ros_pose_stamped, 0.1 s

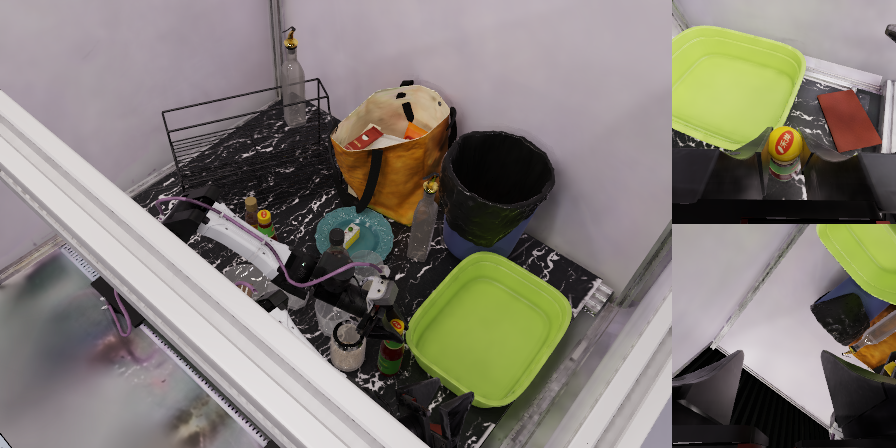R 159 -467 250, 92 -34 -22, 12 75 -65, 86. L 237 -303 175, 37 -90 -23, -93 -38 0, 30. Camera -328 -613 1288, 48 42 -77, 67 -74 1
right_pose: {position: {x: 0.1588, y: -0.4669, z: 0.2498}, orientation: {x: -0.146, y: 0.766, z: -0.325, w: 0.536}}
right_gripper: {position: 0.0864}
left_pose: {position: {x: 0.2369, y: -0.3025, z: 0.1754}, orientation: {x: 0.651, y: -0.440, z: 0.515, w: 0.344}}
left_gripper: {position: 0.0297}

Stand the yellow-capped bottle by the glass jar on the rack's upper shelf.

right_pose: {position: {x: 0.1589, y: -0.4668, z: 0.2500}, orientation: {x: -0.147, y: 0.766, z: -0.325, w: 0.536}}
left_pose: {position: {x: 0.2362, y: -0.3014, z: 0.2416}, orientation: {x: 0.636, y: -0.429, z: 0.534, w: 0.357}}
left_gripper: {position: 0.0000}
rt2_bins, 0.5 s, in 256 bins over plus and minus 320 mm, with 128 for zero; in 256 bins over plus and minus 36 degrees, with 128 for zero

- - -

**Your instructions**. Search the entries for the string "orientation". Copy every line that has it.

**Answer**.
right_pose: {position: {x: 0.1588, y: -0.4669, z: 0.2498}, orientation: {x: -0.146, y: 0.766, z: -0.325, w: 0.536}}
left_pose: {position: {x: 0.2369, y: -0.3025, z: 0.1754}, orientation: {x: 0.651, y: -0.440, z: 0.515, w: 0.344}}
right_pose: {position: {x: 0.1589, y: -0.4668, z: 0.2500}, orientation: {x: -0.147, y: 0.766, z: -0.325, w: 0.536}}
left_pose: {position: {x: 0.2362, y: -0.3014, z: 0.2416}, orientation: {x: 0.636, y: -0.429, z: 0.534, w: 0.357}}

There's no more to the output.